Step 3: Convert to molecules

$N = 4.5 \text{ mol} \times 6.022 \times 10^{23} \text{ molecules/mol} = 2.7 \times 10^{24} \text{ molecules}$

Answer: $2.7 \times 10^{24}$ molecules H₂O

Limiting Reactants

Limiting reactant: Reactant that is completely consumed first, limiting the amount of product

Excess reactant: Reactant that remains after the reaction stops

Analogy: Making sandwiches

10 slices bread + 6 slices cheese
1 sandwich needs 2 bread + 1 cheese
Can make only 5 sandwiches (limited by bread)
Bread = limiting reactant
Cheese = excess (1 slice left over)

Identifying Limiting Reactant

Method 1: Calculate product from each reactant

Compare: Which reactant produces less product?

That reactant is limiting

Example:

$\ce{2Al + 3Cl2 -> 2AlCl3}$

Given: 5.0 mol Al and 6.0 mol Cl₂

From Al:

$n_{AlCl_3} = 5.0 \text{ mol Al} \times \frac{2 \text{ mol AlCl}_3}{2 \text{ mol Al}} = 5.0 \text{ mol AlCl}_3$

From Cl₂:

$n_{AlCl_3} = 6.0 \text{ mol Cl}_2 \times \frac{2 \text{ mol AlCl}_3}{3 \text{ mol Cl}_2} = 4.0 \text{ mol AlCl}_3$

Cl₂ produces less product → Cl₂ is limiting reactant

Al is in excess

Actual product formed: 4.0 mol AlCl₃ (limited by Cl₂)

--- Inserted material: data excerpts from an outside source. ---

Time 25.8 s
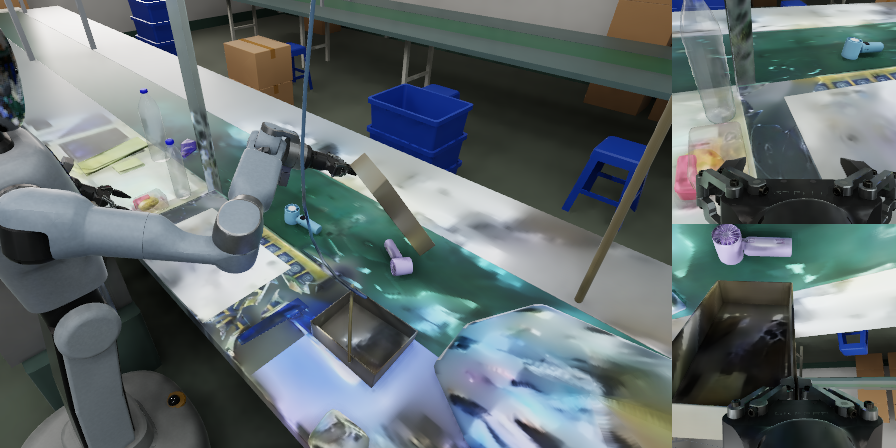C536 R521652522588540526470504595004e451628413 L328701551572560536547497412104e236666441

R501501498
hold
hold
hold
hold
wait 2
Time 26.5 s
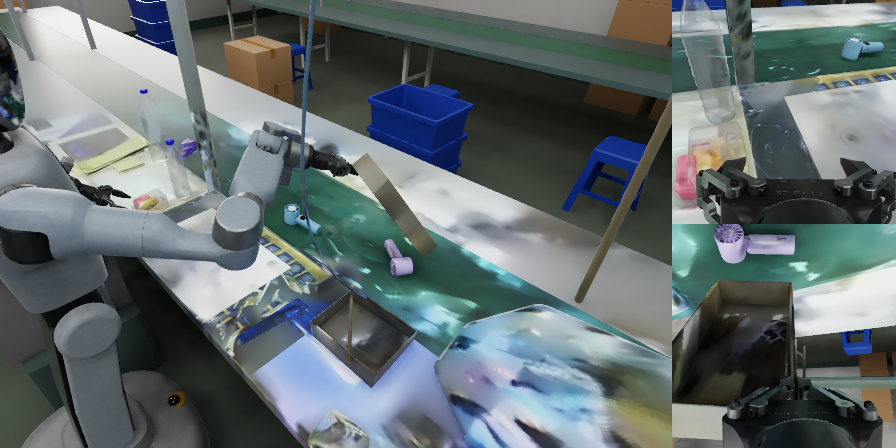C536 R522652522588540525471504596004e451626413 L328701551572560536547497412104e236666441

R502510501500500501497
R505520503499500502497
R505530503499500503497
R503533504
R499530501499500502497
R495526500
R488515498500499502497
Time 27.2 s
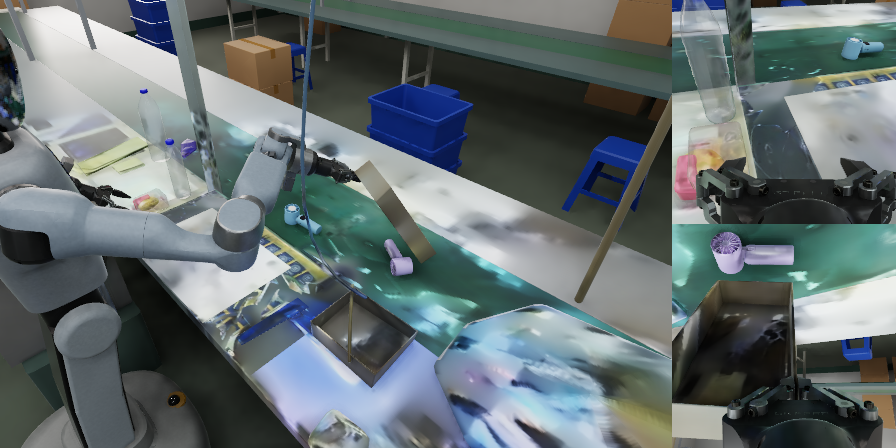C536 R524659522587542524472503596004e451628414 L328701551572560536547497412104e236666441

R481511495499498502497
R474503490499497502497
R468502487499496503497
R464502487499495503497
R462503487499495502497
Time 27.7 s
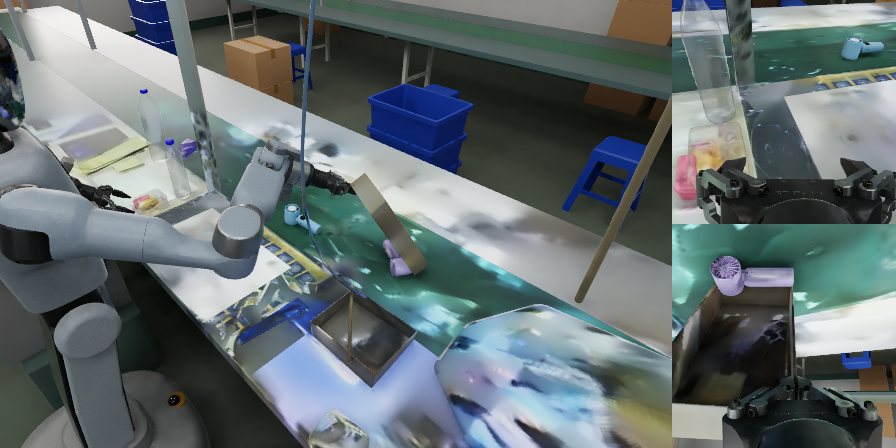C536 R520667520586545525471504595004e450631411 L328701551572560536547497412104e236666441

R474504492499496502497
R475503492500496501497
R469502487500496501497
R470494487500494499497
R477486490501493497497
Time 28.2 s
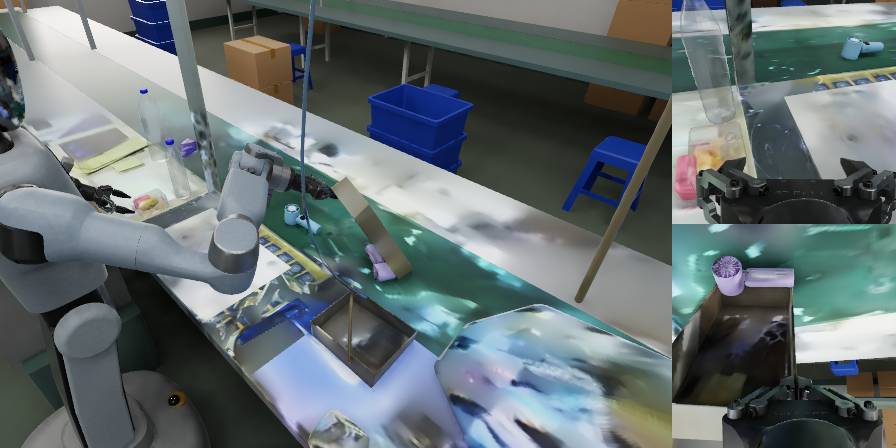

Method 2: Compare mole ratios

Calculate: $\frac{\text{moles available}}{\text{coefficient}}$ for each reactant

Smallest ratio → limiting reactant

Example (same reaction):

$\ce{2Al + 3Cl2 -> 2AlCl3}$

Given: 5.0 mol Al and 6.0 mol Cl₂

For Al:

$\frac{5.0 \text{ mol}}{2} = 2.5$

For Cl₂:

$\frac{6.0 \text{ mol}}{3} = 2.0$

Cl₂ has smaller ratio → Cl₂ is limiting ✓

Method 3: Calculate how much of one reactant is needed

Calculate: How much of reactant B is needed to react with all of reactant A?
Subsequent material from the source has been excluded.